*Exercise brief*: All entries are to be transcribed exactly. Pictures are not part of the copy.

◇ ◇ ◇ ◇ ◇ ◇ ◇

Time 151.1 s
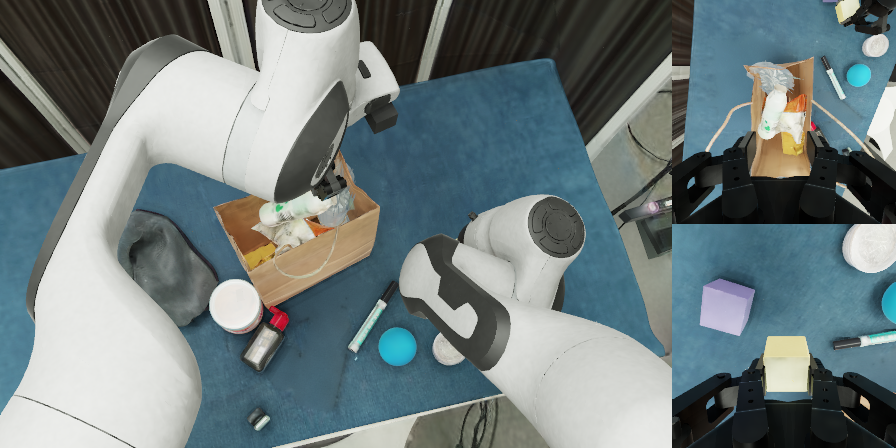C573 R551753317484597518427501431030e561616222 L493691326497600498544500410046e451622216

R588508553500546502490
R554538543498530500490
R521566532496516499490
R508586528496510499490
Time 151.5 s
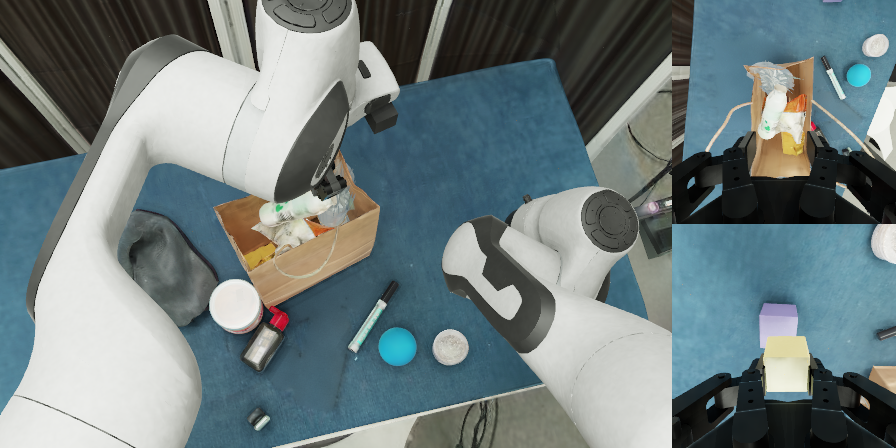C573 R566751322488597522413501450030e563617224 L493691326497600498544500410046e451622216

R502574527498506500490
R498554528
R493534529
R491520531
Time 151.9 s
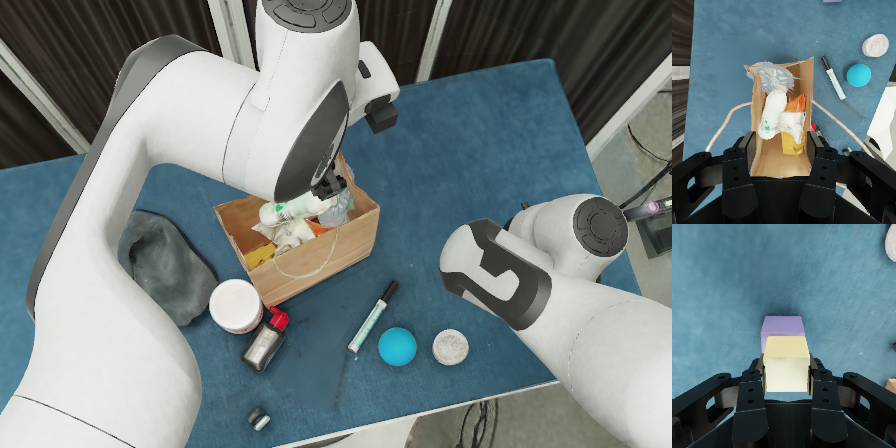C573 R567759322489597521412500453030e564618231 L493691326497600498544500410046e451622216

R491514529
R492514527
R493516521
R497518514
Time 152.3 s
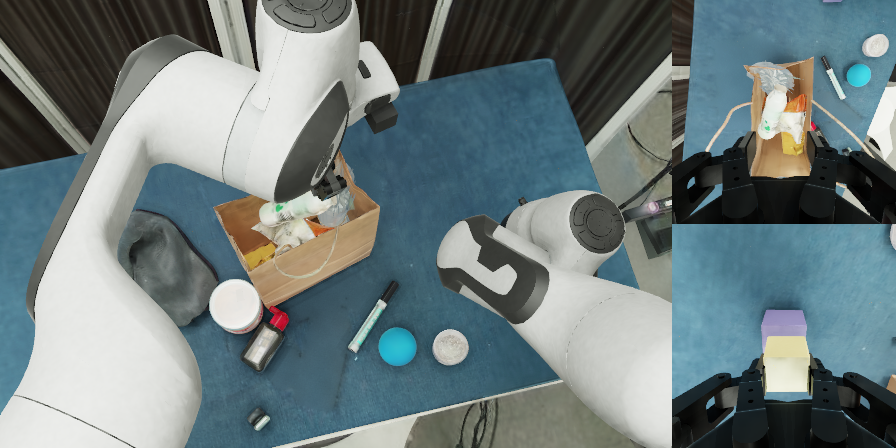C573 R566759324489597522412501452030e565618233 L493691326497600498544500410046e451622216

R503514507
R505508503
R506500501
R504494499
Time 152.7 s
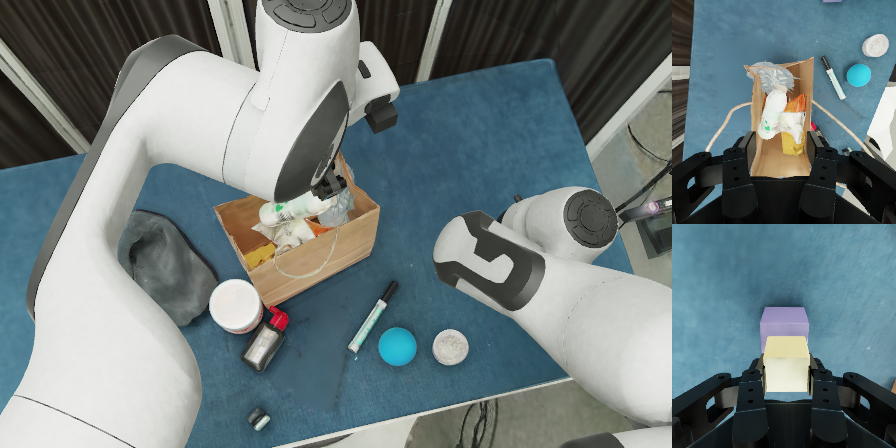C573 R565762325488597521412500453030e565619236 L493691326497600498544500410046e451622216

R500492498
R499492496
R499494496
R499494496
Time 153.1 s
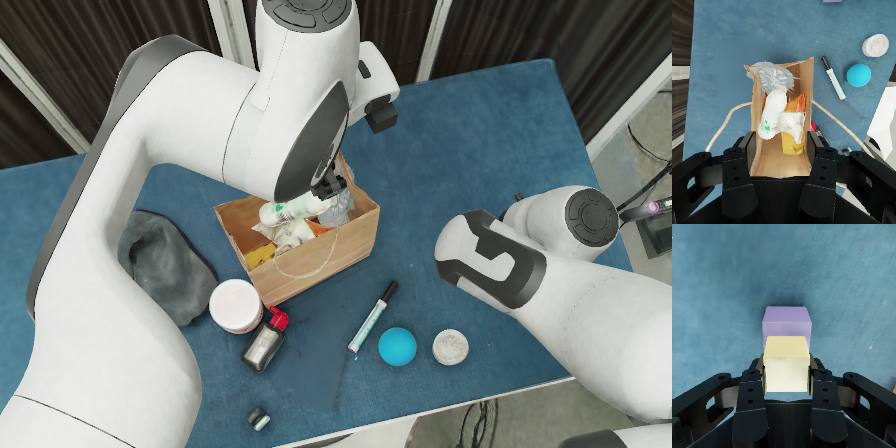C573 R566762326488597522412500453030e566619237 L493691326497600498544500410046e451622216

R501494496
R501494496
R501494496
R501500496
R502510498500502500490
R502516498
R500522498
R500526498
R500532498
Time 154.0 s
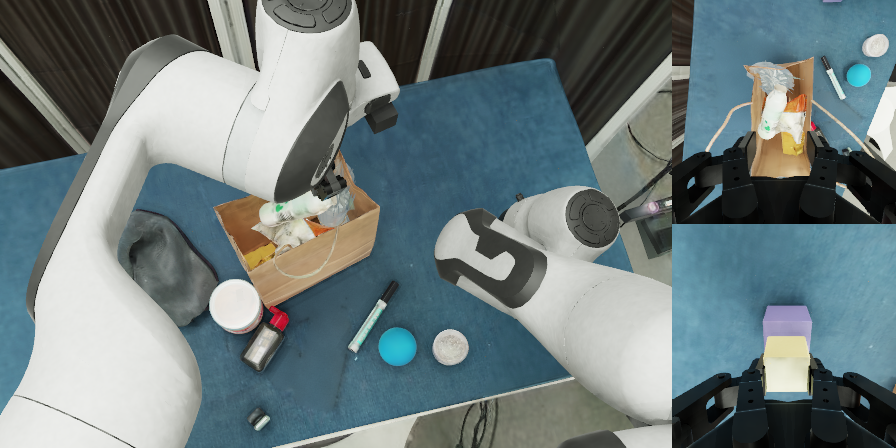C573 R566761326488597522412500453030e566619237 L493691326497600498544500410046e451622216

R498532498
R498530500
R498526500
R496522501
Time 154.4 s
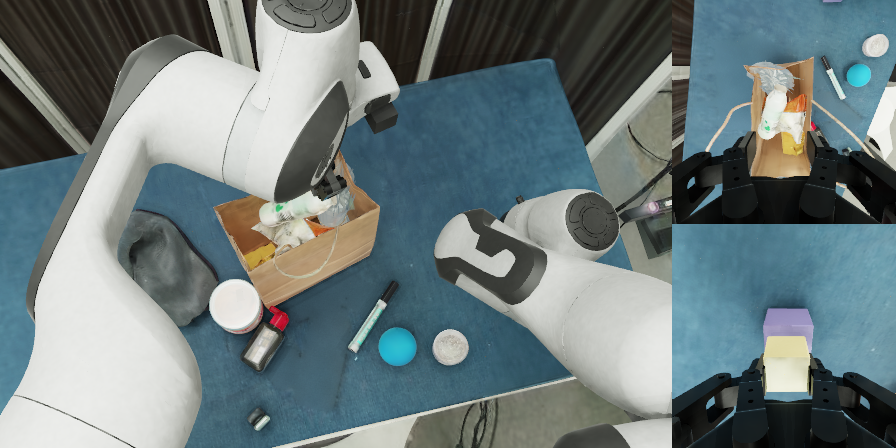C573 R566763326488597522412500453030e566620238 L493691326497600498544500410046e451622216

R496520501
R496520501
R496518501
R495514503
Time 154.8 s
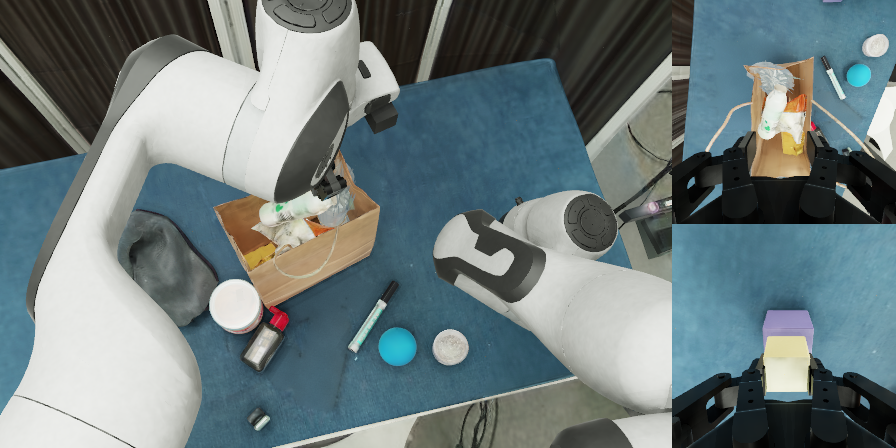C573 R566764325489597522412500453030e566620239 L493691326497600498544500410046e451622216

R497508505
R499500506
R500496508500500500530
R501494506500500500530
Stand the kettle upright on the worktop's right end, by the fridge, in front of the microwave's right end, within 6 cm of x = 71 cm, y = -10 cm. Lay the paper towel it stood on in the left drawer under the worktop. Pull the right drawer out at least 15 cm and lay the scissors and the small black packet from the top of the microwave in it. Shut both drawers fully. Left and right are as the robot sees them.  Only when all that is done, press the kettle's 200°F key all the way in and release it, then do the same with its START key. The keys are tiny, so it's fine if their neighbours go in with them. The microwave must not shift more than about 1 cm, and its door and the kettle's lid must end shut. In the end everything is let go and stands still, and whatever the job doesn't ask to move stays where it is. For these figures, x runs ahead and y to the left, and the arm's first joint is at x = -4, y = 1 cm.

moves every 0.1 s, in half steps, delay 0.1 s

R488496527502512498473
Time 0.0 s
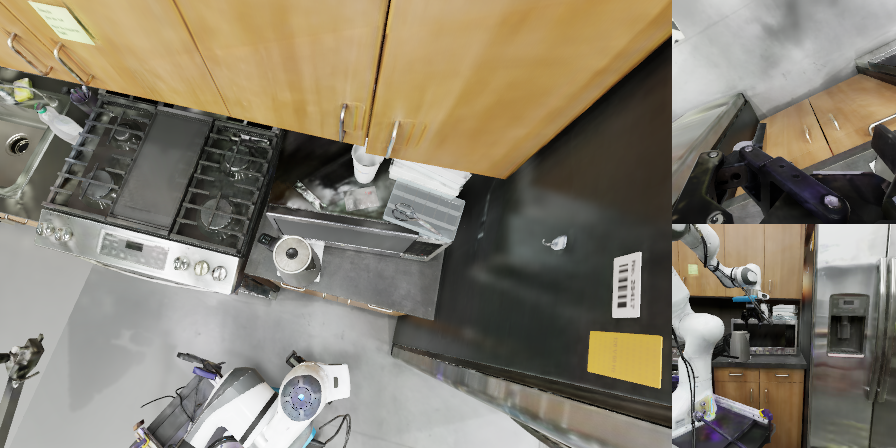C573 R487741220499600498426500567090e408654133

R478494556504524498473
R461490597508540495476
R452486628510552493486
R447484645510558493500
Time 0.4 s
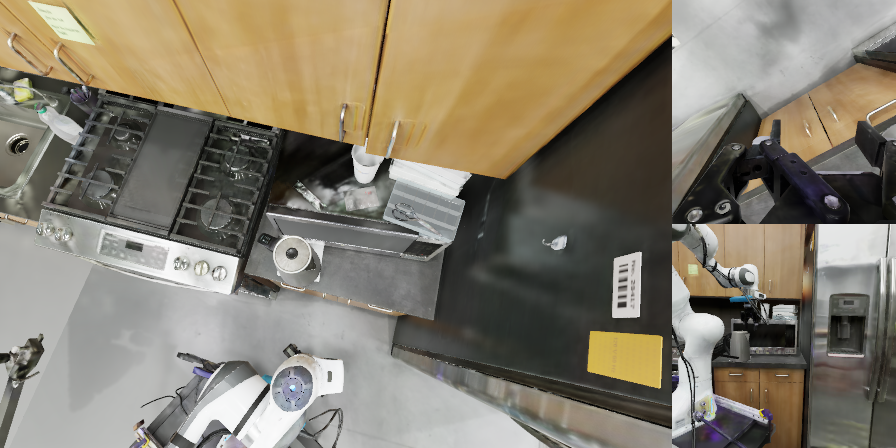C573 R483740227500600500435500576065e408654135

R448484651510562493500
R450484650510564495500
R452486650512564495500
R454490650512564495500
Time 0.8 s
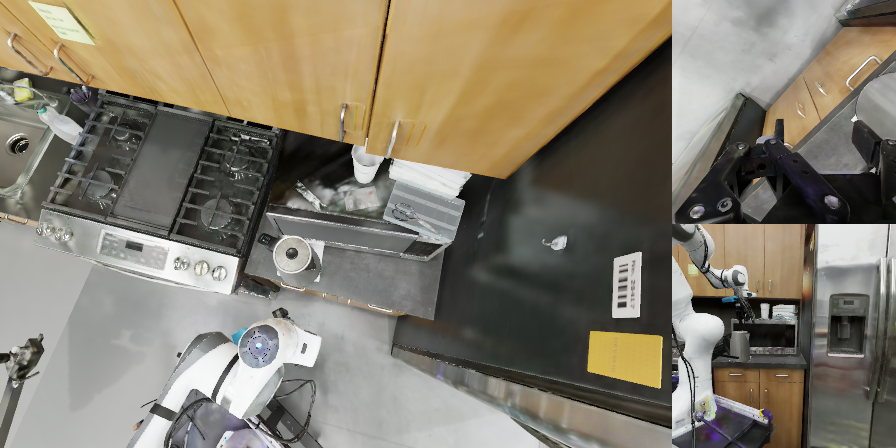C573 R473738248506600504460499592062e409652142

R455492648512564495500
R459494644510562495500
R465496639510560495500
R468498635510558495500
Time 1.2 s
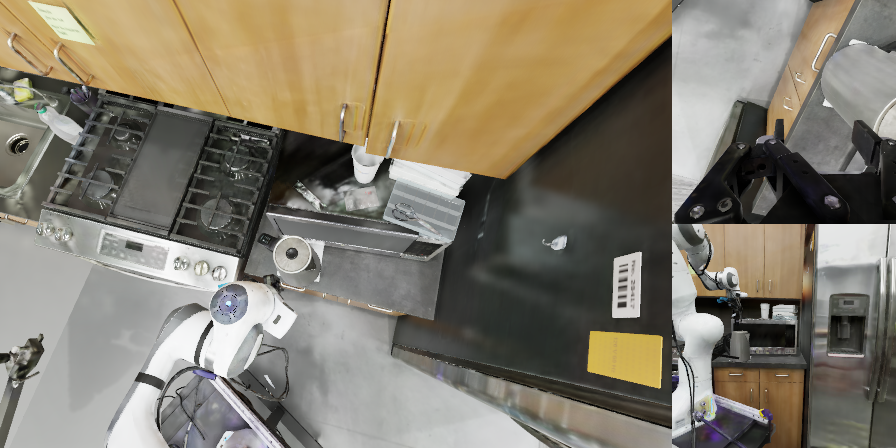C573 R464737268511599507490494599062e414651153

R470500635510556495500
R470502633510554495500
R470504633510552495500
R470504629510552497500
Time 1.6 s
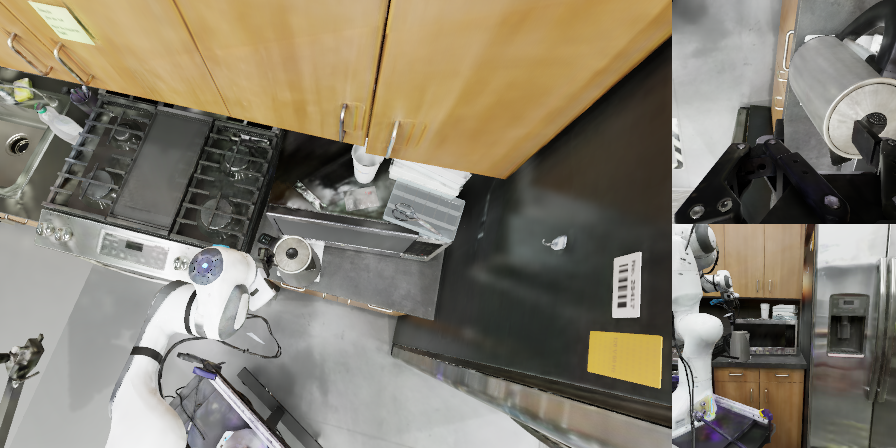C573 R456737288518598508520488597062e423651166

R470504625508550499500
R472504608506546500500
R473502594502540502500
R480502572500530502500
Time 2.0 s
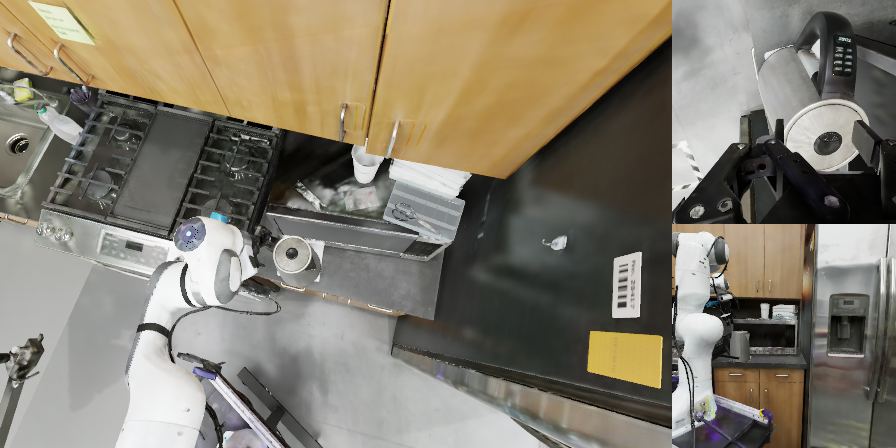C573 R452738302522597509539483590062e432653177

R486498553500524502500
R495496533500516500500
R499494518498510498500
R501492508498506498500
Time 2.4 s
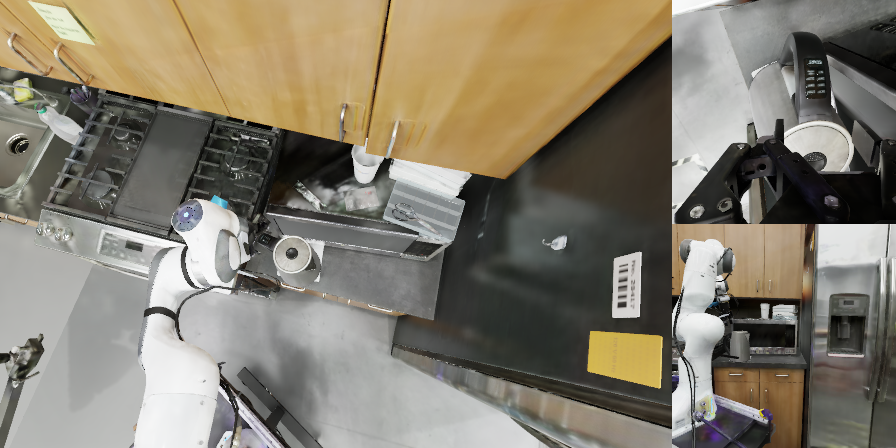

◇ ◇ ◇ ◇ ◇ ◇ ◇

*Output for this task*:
Time 151.1 s
C573 R551753317484597518427501431030e561616222 L493691326497600498544500410046e451622216

R588508553500546502490
R554538543498530500490
R521566532496516499490
R508586528496510499490
Time 151.5 s
C573 R566751322488597522413501450030e563617224 L493691326497600498544500410046e451622216

R502574527498506500490
R498554528
R493534529
R491520531
Time 151.9 s
C573 R567759322489597521412500453030e564618231 L493691326497600498544500410046e451622216

R491514529
R492514527
R493516521
R497518514
Time 152.3 s
C573 R566759324489597522412501452030e565618233 L493691326497600498544500410046e451622216

R503514507
R505508503
R506500501
R504494499
Time 152.7 s
C573 R565762325488597521412500453030e565619236 L493691326497600498544500410046e451622216

R500492498
R499492496
R499494496
R499494496
Time 153.1 s
C573 R566762326488597522412500453030e566619237 L493691326497600498544500410046e451622216

R501494496
R501494496
R501494496
R501500496
R502510498500502500490
R502516498
R500522498
R500526498
R500532498
Time 154.0 s
C573 R566761326488597522412500453030e566619237 L493691326497600498544500410046e451622216

R498532498
R498530500
R498526500
R496522501
Time 154.4 s
C573 R566763326488597522412500453030e566620238 L493691326497600498544500410046e451622216

R496520501
R496520501
R496518501
R495514503
Time 154.8 s
C573 R566764325489597522412500453030e566620239 L493691326497600498544500410046e451622216

R497508505
R499500506
R500496508500500500530
R501494506500500500530
Stand the kettle upright on the worktop's right end, by the fridge, in front of the microwave's right end, within 6 cm of x = 71 cm, y = -10 cm. Lay the paper towel it stood on in the left drawer under the worktop. Pull the right drawer out at least 15 cm and lay the scissors and the small black packet from the top of the microwave in it. Shut both drawers fully. Left and right are as the robot sees them.  Only when all that is done, press the kettle's 200°F key all the way in and release it, then do the same with its START key. The keys are tiny, so it's fine if their neighbours go in with them. The microwave must not shift more than about 1 cm, and its door and the kettle's lid must end shut. In the end everything is let go and stands still, and whatever the job doesn't ask to move stays where it is. For these figures, x runs ahead and y to the left, and the arm's first joint is at x = -4, y = 1 cm.

moves every 0.1 s, in half steps, delay 0.1 s

R488496527502512498473
Time 0.0 s
C573 R487741220499600498426500567090e408654133

R478494556504524498473
R461490597508540495476
R452486628510552493486
R447484645510558493500
Time 0.4 s
C573 R483740227500600500435500576065e408654135

R448484651510562493500
R450484650510564495500
R452486650512564495500
R454490650512564495500
Time 0.8 s
C573 R473738248506600504460499592062e409652142

R455492648512564495500
R459494644510562495500
R465496639510560495500
R468498635510558495500
Time 1.2 s
C573 R464737268511599507490494599062e414651153

R470500635510556495500
R470502633510554495500
R470504633510552495500
R470504629510552497500
Time 1.6 s
C573 R456737288518598508520488597062e423651166

R470504625508550499500
R472504608506546500500
R473502594502540502500
R480502572500530502500
Time 2.0 s
C573 R452738302522597509539483590062e432653177

R486498553500524502500
R495496533500516500500
R499494518498510498500
R501492508498506498500
Time 2.4 s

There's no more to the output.